3.5. Hashtag Detection in Text
Hashtags are words or phrases preceded by the pound sign (#) and are commonly used on social media platforms to categorize and group similar content. Detecting hashtags in text is crucial for various applications such as topic modeling, sentiment analysis, and product recommendation. The process of hashtag detection involves analyzing the text and identifying words or phrases that are preceded by the pound sign, while considering factors such as word boundaries and punctuation marks. The extracted hashtags can then be used to gain insights into trending topics, user interests, or to enhance search and recommendation systems. In our work, we use the regular expression to detect the hashtags.
3.6. Product Attribute Matching
The purpose of product attribute matching is to ensure that extracted attributes meet specific criteria or requirements. Based on the identified attributes, retailers plan their future product assortments. This includes selecting or designing clothing items, accessories, and other fashion products that reflect the upcoming trends. One of the challenge of product attribute matching is multiple variants of representation for the same value of one attribute. For example, "vneck" and "V-Neck" is consolidated into "V-Neck" as neck product attribute.

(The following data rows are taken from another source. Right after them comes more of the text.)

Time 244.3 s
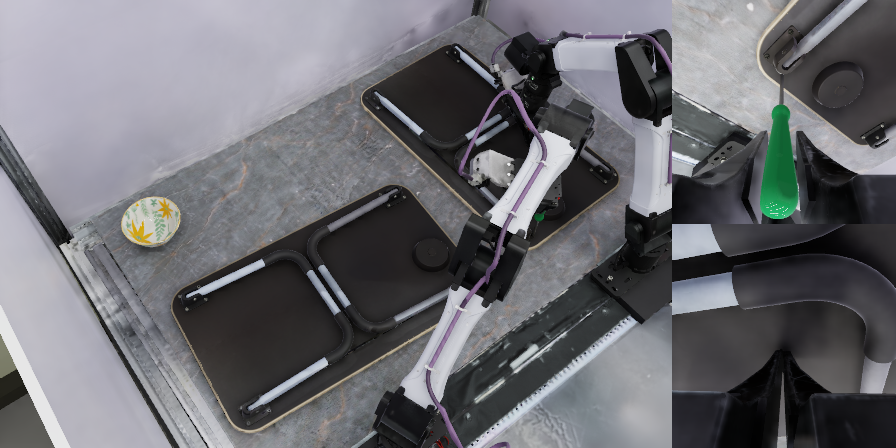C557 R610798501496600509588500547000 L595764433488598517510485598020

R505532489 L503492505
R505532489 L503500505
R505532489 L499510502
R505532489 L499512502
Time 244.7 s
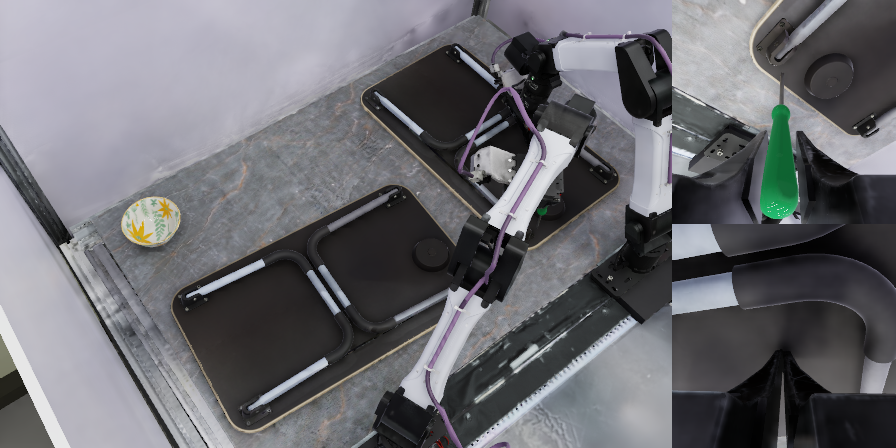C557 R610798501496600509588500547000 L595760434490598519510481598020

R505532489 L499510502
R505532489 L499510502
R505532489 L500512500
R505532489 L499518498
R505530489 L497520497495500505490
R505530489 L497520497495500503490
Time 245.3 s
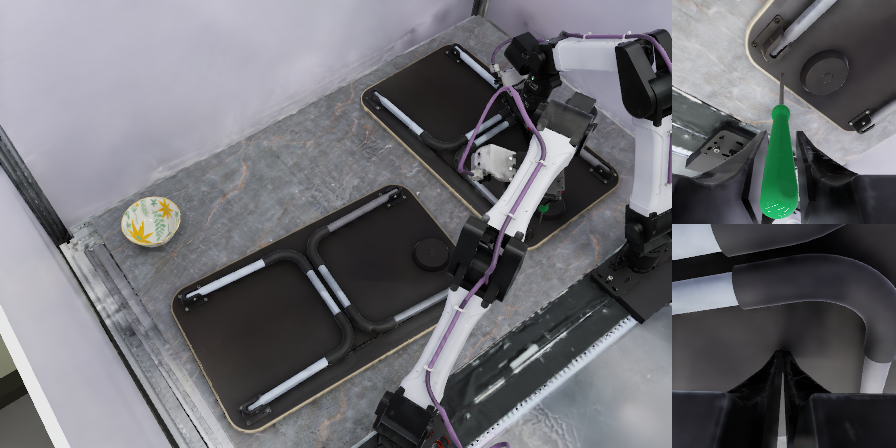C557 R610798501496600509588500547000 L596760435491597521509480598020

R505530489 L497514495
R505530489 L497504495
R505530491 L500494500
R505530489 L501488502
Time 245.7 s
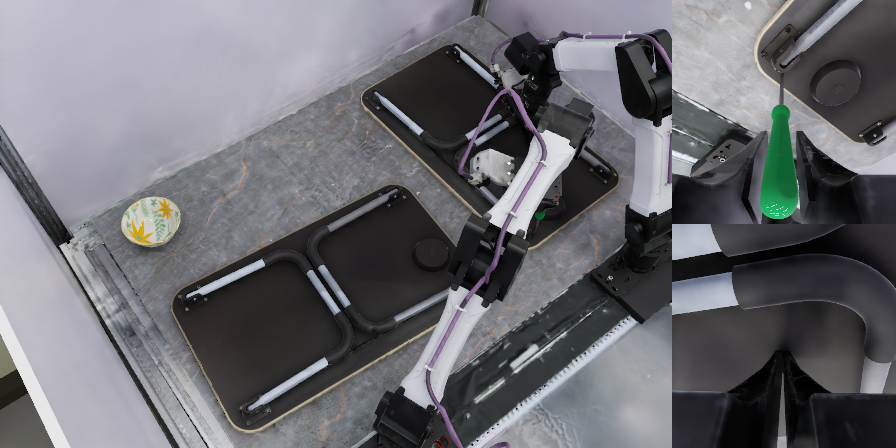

Figure 7 shows our framework to match the predicted attributes to the existing catalog attributes. We exploit pre-trained bert uncased model. BERT is designed to pre-train deep bidirectional representations from unlabeled text by jointly conditioning on both left and right context in all layers. We create representations or embeddings for predicted attributes and existing product attributes. Finally, we use cosine similarity to match the similar product attributes from the catalog.
Summary: As shown in
Figure 2, our proposed approach relies on four successive steps. First, the
text and image extraction step that extracts all the text (paragraphs) and relevant images from the given PDF files. Second,
attribute extraction step, that uses LLM models to extract relevant attributes from the images and text. Third,
merging step, we consolidate attributes into each category and keep unique values for each attribute. Finally,
catalog matching step, helps retailers to find a product that matches with existing inventory and plan for future assortment.